Clustering news articles with sentence bert

cezary · January 24, 2021, 3:36pm

Hi! I would like to cluster articles about the same topic. Now I saw that sentence bert might be a good place to start to embed sentences and then check similarity with something like cosine similarity. But since articles are build upon a lot of sentences, this method doesnt work well. Is there some bert embedding that embeds a whole text or maybe some algorithm to use the sentence embeddings on the scale of a whole text?

Thanks for any input!

lewtun · January 24, 2021, 4:04pm

Hi @cezary, since you want to cluster articles you could use any of the “encoder” Transformers (e.g. BERT-base) to extract the hidden states per article (see e.g. here for an example with IMDB) and then apply clustering / dimensionality reduction on the hidden states to identify the clusters.

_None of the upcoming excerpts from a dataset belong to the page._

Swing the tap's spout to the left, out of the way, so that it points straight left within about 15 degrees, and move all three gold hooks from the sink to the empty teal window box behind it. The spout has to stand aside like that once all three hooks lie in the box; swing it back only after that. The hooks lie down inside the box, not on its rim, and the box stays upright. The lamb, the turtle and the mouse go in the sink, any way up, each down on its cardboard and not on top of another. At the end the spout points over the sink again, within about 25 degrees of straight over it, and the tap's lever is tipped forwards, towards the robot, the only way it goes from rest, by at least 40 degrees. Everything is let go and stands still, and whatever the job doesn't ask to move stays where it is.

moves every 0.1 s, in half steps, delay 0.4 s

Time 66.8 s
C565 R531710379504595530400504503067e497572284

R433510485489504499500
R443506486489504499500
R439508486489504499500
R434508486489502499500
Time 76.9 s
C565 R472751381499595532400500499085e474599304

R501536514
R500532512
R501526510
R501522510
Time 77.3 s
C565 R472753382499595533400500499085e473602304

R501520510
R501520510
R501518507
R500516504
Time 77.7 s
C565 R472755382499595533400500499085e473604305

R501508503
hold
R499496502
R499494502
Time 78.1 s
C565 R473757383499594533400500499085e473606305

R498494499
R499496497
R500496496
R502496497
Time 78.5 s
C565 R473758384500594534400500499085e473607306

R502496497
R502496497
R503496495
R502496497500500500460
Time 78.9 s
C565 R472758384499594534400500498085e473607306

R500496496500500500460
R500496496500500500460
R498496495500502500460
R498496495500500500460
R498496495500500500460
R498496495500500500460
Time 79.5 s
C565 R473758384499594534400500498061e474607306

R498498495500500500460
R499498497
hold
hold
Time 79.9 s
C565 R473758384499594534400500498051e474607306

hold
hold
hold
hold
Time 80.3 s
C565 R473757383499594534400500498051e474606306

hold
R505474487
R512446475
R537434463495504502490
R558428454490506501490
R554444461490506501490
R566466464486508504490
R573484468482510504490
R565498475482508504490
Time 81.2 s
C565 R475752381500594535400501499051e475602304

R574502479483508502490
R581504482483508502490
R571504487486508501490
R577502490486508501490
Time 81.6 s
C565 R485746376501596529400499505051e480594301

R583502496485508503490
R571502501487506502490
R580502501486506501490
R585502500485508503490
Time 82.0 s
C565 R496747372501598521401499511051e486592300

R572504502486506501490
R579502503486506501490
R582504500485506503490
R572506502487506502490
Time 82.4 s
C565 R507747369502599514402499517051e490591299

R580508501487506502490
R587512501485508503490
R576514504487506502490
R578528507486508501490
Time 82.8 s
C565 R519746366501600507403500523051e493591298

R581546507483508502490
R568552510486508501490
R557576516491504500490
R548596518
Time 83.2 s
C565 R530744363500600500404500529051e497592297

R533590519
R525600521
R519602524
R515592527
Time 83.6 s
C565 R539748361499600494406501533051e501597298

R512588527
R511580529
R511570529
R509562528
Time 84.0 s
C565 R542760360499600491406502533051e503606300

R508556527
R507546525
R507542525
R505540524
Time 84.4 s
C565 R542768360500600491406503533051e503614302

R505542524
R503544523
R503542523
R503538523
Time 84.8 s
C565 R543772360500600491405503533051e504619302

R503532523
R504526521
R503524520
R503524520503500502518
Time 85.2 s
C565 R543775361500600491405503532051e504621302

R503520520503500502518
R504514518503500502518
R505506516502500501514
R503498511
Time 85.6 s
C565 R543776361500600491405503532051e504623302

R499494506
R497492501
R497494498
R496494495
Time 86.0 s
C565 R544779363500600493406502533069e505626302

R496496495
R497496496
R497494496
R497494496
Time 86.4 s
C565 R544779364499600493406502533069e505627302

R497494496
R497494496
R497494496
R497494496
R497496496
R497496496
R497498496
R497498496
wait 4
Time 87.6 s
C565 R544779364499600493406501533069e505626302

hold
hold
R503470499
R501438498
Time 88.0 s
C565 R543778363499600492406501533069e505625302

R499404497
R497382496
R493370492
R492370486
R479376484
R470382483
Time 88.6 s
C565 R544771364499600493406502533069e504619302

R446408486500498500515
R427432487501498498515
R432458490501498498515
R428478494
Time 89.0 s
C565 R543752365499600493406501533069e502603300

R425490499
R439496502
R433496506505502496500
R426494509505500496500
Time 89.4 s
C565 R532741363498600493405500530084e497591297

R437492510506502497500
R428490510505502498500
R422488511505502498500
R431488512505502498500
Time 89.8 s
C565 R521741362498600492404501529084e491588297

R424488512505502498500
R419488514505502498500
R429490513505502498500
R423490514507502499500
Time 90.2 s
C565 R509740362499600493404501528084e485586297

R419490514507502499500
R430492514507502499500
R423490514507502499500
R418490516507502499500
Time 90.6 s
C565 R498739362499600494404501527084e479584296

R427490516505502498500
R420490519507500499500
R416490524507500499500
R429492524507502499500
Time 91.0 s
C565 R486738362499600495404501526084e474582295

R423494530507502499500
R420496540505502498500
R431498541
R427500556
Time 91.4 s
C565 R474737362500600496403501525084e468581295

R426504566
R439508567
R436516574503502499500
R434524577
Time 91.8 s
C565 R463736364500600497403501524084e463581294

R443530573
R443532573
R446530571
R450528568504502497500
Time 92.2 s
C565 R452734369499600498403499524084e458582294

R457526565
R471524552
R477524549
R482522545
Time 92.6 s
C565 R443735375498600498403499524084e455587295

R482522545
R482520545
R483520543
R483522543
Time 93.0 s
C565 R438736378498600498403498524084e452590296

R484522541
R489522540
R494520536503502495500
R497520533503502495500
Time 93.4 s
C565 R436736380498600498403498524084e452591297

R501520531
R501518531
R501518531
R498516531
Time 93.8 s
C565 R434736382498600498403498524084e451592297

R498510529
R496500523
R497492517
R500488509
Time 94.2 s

If you’re dealing with an unsupervised task, I’ve found that UMAP + HDBSCAN works well for the second step.

HTH!

FL33TW00D · January 24, 2021, 4:26pm

Hi @cezary,
The suggestions from @lewtun are great and worth investing.

When I approached a problem like this a couple avenues that I explored:

Gensim TFIDF is a good baseline.
Summarization + Sentence Transformers: GitHub - UKPLab/sentence-transformers: Sentence Embeddings with BERT & XLNet
2a) Topic Clustering from Sentence Transformers: Clustering — Sentence-Transformers documentation
If you go down the BERT route, I would recommend using a BERT fine tuned to a task similar to yours and extracting the hidden states as suggested by @lewtun , an example of extracting the hidden states is here: Domain-Specific BERT Models · Chris McCormick

Best of luck,
Chris

cezary · January 25, 2021, 7:01am

Hi! Thanks!. The reason I was looking into sentence bert was that it is kind of designed for similarity related tasks if I understood correctly. Why would I use then the vanilla bert for that? Thanks!

cezary · January 25, 2021, 7:28am

Yeah the problem why I can’t really use sentence bert is that it seems not to work well if I interpret the whole text as a sentence or I guess you mean something else. I thought about the summarization first though, maybe I will use that.

marcoabrate · January 25, 2021, 8:52am

Hey @cezary!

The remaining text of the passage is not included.